Des usines aux hôtels en passant par les restaurants, les entreprises japonaises peinent à tourner à plein régime non pas parce qu'elles ne trouvent pas de clients, mais parce qu'elles ne trouvent pas de travailleurs, selon le commentaire qui émerge de plus en plus de la banque centrale.
Si l'étroitesse du marché du travail n'est pas une tendance nouvelle, les inquiétudes plus vives de la BOJ concernant les pressions salariales et inflationnistes qui en résultent signifient qu'elle sera plus encline à ignorer la faiblesse de l'économie lorsqu'elle envisagera d'augmenter encore ses taux d'intérêt, selon les analystes et les décideurs politiques.
"Je pense que l'écart de production est déjà positif en réalité et que le manque de capacité d'offre exerce une pression à la hausse sur les prix", a déclaré jeudi Naoki Tamura, membre du conseil d'administration de la BOJ.
Sur le papier, l'écart de production du Japon, qui mesure si l'économie fonctionne à son plein potentiel, reste légèrement négatif, ce qui suggère que la demande manque d'élan pour déclencher l'inflation.
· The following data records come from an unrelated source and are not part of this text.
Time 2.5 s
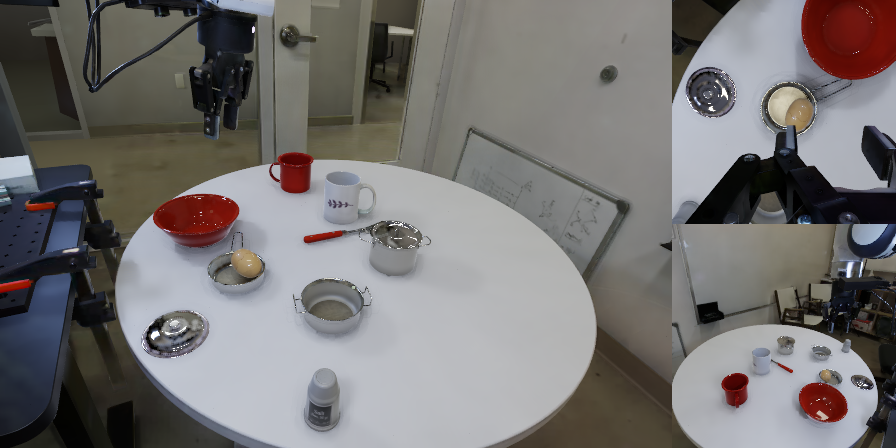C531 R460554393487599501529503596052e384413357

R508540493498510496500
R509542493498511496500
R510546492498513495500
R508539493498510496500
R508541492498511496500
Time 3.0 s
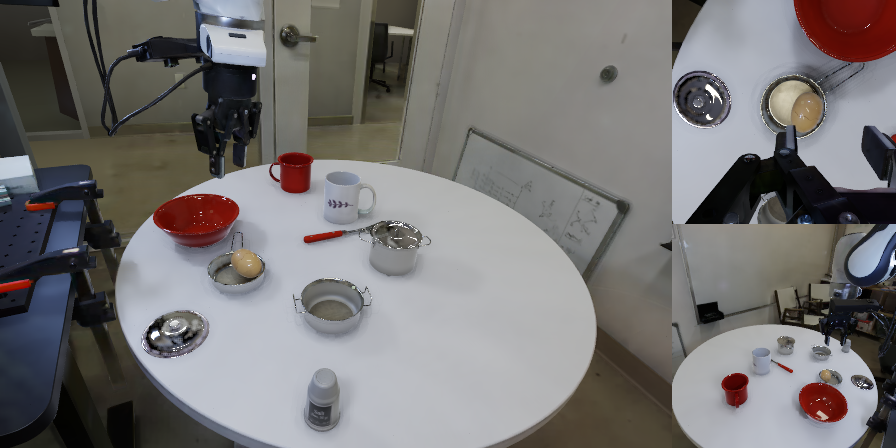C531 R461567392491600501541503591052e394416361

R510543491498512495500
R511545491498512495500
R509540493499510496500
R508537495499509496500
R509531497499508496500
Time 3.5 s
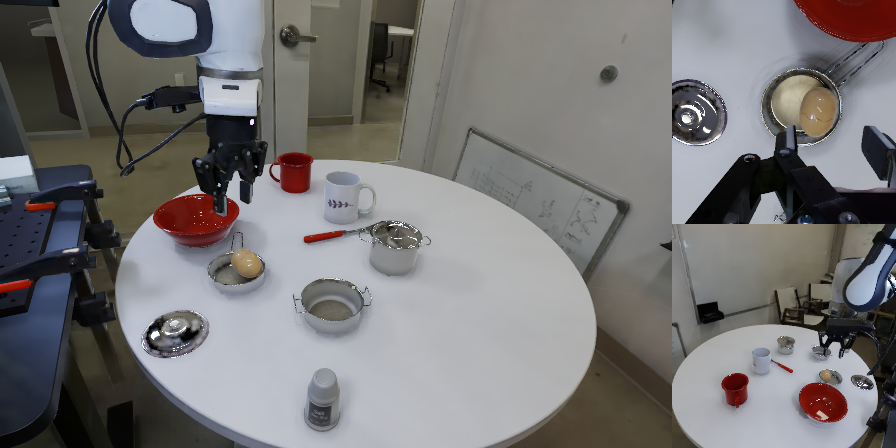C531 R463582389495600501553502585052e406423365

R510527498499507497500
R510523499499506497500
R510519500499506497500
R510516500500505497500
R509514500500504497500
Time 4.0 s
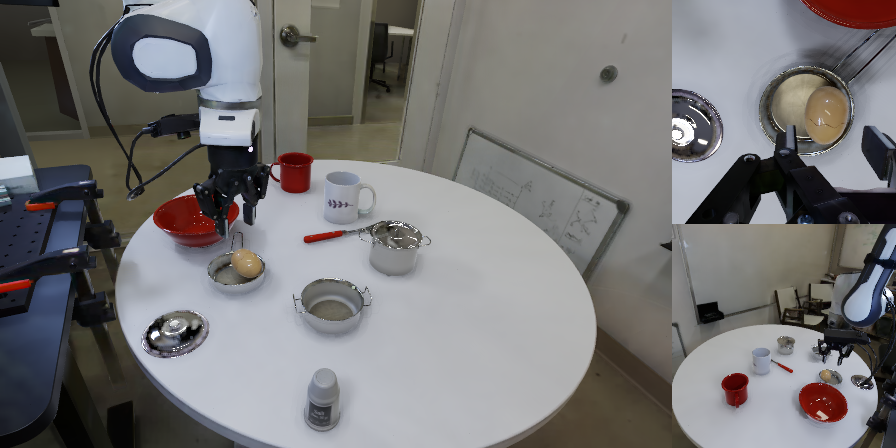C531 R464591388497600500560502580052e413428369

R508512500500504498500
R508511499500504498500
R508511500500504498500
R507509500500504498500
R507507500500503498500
Associé à la faiblesse de la consommation, il a été considéré par les analystes comme un facteur susceptible de décourager la banque centrale d'augmenter trop fortement les coûts d'emprunt.
Mais les responsables politiques de la BOJ remettent en cause ce discours.
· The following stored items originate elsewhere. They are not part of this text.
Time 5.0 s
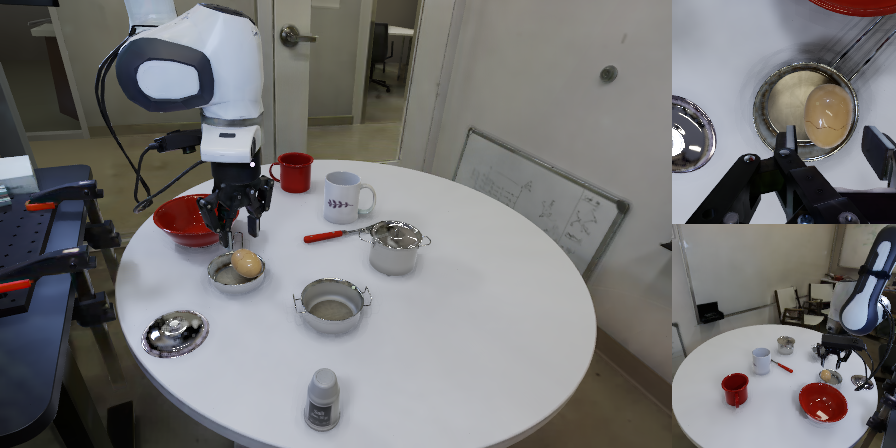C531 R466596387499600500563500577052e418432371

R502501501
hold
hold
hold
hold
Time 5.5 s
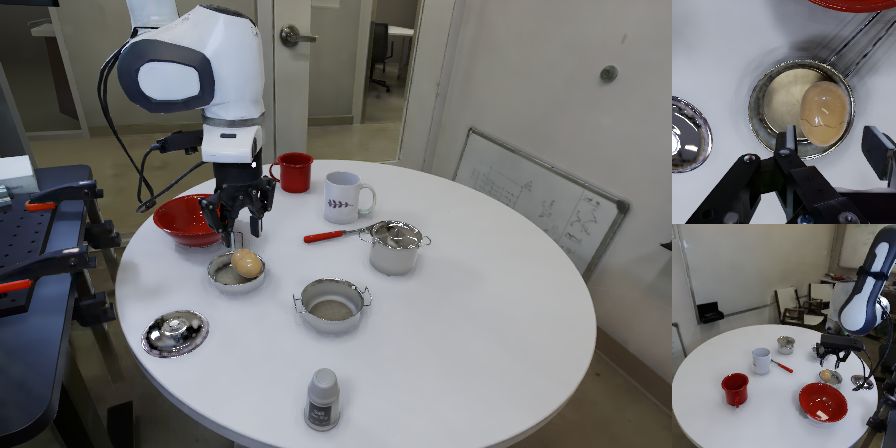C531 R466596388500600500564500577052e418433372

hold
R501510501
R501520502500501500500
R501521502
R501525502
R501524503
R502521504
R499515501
Un examen attentif du rapport trimestriel sur les perspectives de la BOJ publié en janvier montre que la banque accorde davantage d'attention aux signes croissants d'une inflation tirée par les salaires en raison de pénuries chroniques de main-d'œuvre, ce qui renforce les arguments en faveur d'une hausse soutenue et régulière des taux d'intérêt.
Dans ce rapport, la BOJ a déclaré qu'une diminution du nombre de femmes et de travailleurs âgés signifiait que les conditions du marché du travail se resserraient, même dans un contexte de croissance économique modérée.
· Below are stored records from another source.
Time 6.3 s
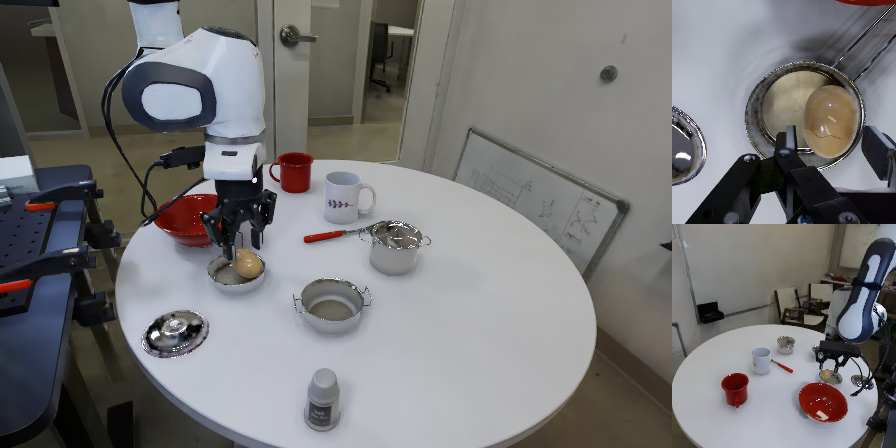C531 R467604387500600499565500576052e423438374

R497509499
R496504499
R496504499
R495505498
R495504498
"Dans cette situation, la pression à la hausse sur les salaires et les prix est susceptible d'être plus forte que ne le suggère l'écart de production, étant donné que les entreprises dans de nombreuses industries ont commencé à faire face à des contraintes d'offre de main-d'œuvre", a déclaré le rapport.
Le rapport analyse également la manière dont les secteurs à forte intensité de main-d'œuvre, tels que la construction et les services, sont confrontés à de graves pénuries de main-d'œuvre qui freinent l'activité.
Le fait que la BOJ se concentre de plus en plus sur l'inflation induite par les salaires est un autre signe que le Japon met fin à la lutte qu'il mène depuis 25 ans contre la déflation et la stagnation économique. Elle contraste également avec l'insistance de l'ancien gouverneur Haruhiko Kuroda à utiliser des mesures de relance radicales pour stimuler l'inflation.
"La BOJ est de plus en plus convaincue que les salaires et les prix des services vont continuer à augmenter", a déclaré l'ancien économiste en chef de la BOJ, Seisaku Kameda, aujourd'hui économiste exécutif à l'Institut Sompo Plus.
"Son rapport, la formulation de sa déclaration de politique générale et les commentaires du gouverneur sont autant d'éléments qui plaident en faveur de nouvelles hausses de taux.
Conscients du risque de dépassement de l'inflation, les membres du conseil d'administration de la BOJ ont débattu de la possibilité de nouvelles hausses des taux d'intérêt, même après avoir porté les taux à court terme à 0,5 %, comme le montre un résumé des opinions exprimées lors de la réunion de janvier.
Un avis a cité les pénuries de main-d'œuvre pour maintenir l'inflation à un niveau élevé, tandis qu'un autre a mis en garde contre le risque de "stagflation", où une inflation élevée et une croissance faible coexistent, selon le résumé.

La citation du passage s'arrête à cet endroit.